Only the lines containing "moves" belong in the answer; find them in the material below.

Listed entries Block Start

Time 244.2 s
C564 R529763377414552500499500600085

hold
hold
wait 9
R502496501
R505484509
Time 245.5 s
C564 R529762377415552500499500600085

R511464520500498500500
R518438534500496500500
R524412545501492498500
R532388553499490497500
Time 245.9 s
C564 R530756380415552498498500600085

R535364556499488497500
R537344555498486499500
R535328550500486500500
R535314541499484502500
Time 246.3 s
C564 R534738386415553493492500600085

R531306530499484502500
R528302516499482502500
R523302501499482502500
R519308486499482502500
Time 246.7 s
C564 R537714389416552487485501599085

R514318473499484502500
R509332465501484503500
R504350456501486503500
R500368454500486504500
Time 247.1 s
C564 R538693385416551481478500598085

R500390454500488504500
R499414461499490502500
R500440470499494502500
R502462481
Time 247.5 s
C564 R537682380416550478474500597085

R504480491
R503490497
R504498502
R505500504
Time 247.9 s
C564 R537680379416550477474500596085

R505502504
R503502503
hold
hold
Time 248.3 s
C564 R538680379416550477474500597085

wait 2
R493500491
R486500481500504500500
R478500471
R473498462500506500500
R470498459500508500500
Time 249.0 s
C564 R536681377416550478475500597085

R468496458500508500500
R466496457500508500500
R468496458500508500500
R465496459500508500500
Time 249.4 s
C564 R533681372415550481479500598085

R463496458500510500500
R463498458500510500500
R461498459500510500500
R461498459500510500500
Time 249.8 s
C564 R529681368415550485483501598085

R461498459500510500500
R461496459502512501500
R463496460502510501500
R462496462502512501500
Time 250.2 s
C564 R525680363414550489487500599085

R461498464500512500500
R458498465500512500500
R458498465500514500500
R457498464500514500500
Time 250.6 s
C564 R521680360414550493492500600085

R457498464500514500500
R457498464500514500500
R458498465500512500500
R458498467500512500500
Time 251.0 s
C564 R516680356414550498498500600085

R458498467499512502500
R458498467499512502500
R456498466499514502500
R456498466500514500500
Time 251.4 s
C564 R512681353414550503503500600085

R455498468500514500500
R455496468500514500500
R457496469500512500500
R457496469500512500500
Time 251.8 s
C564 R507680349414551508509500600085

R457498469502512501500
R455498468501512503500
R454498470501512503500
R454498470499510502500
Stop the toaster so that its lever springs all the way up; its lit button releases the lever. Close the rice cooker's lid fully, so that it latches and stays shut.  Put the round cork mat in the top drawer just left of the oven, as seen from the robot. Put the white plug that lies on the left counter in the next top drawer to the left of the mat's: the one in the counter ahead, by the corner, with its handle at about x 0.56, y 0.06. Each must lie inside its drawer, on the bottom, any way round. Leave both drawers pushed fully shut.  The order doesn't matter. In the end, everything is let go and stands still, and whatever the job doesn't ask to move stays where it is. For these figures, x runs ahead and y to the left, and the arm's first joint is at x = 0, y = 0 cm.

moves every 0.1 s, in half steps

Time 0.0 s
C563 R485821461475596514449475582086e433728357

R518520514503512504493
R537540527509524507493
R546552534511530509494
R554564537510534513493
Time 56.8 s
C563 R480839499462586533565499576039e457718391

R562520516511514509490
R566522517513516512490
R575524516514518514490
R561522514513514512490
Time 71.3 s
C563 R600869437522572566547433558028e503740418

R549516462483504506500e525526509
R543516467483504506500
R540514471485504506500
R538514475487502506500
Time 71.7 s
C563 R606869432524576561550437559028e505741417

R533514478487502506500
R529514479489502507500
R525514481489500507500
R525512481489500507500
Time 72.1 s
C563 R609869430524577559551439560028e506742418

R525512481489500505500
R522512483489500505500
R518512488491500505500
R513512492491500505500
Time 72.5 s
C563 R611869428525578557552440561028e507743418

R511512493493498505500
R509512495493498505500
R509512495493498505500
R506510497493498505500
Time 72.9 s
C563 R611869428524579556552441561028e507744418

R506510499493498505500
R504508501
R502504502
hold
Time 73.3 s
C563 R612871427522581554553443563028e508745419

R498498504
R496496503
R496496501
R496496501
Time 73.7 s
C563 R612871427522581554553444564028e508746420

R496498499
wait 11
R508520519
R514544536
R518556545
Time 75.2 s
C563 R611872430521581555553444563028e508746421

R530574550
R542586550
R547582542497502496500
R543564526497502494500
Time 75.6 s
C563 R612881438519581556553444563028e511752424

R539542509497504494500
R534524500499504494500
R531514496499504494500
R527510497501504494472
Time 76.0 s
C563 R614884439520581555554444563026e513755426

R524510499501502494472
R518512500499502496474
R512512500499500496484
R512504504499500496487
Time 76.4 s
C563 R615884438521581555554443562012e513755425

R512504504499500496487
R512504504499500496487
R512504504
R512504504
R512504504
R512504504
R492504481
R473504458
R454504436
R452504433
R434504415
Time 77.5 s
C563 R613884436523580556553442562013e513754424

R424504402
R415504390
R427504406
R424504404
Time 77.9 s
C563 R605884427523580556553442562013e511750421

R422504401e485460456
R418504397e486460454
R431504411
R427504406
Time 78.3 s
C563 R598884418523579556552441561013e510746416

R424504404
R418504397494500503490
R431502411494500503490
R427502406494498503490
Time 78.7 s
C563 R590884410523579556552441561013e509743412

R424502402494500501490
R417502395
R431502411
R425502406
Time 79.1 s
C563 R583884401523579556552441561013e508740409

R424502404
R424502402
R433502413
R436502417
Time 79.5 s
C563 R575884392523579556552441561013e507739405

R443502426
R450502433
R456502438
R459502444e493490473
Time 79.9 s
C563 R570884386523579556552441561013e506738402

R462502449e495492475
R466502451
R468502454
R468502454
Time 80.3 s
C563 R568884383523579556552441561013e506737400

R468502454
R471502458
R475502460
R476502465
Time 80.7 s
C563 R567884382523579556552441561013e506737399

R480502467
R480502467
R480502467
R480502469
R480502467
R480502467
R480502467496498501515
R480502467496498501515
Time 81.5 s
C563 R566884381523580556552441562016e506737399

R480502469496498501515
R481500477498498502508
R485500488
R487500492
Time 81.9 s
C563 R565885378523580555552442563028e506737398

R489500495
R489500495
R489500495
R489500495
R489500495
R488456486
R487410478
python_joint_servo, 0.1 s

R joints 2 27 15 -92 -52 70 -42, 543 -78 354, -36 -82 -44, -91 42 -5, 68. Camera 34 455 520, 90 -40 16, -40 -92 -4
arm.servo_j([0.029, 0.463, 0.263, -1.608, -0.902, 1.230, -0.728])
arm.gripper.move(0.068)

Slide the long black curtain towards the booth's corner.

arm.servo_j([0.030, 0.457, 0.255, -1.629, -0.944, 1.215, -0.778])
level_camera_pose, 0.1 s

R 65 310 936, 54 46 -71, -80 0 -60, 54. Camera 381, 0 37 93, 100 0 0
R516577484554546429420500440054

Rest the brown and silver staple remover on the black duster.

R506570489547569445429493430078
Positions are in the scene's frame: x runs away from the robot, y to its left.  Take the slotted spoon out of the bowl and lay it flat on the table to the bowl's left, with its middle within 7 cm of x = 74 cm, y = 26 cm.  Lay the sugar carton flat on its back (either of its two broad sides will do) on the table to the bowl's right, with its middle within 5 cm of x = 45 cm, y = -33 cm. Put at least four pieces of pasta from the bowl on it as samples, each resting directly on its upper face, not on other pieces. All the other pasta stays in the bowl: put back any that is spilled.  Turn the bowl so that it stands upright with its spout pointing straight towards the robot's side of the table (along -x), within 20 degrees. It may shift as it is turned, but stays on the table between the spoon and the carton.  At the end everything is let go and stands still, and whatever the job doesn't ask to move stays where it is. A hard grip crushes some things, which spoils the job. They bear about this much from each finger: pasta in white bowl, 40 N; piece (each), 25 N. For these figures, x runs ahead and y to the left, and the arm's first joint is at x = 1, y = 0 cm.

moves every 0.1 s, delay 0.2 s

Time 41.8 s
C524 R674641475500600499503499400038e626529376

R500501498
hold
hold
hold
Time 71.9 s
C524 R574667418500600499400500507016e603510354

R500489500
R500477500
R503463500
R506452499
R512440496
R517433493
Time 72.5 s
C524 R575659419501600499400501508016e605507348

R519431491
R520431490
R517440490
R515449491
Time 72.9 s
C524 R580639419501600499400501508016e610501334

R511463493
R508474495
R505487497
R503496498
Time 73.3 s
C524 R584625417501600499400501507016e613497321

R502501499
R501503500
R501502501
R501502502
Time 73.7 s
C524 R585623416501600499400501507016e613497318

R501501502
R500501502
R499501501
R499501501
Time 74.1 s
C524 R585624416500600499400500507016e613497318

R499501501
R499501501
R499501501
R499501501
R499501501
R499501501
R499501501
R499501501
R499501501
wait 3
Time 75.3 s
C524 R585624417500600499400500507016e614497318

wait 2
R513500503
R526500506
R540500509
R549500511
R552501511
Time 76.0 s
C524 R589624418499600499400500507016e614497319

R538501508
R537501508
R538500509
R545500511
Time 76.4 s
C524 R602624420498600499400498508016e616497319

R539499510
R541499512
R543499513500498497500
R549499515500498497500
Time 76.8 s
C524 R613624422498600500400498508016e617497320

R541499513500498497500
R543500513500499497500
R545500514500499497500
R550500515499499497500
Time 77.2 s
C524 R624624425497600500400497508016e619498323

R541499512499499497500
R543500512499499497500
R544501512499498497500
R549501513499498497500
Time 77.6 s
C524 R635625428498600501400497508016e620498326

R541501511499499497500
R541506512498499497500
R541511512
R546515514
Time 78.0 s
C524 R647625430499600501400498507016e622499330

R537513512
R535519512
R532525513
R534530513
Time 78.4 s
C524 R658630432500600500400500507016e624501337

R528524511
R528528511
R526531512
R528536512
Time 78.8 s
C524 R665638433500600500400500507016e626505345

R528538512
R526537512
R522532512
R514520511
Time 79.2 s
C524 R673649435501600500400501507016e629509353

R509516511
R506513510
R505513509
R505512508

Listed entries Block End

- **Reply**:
moves every 0.1 s, in half steps
moves every 0.1 s, delay 0.2 s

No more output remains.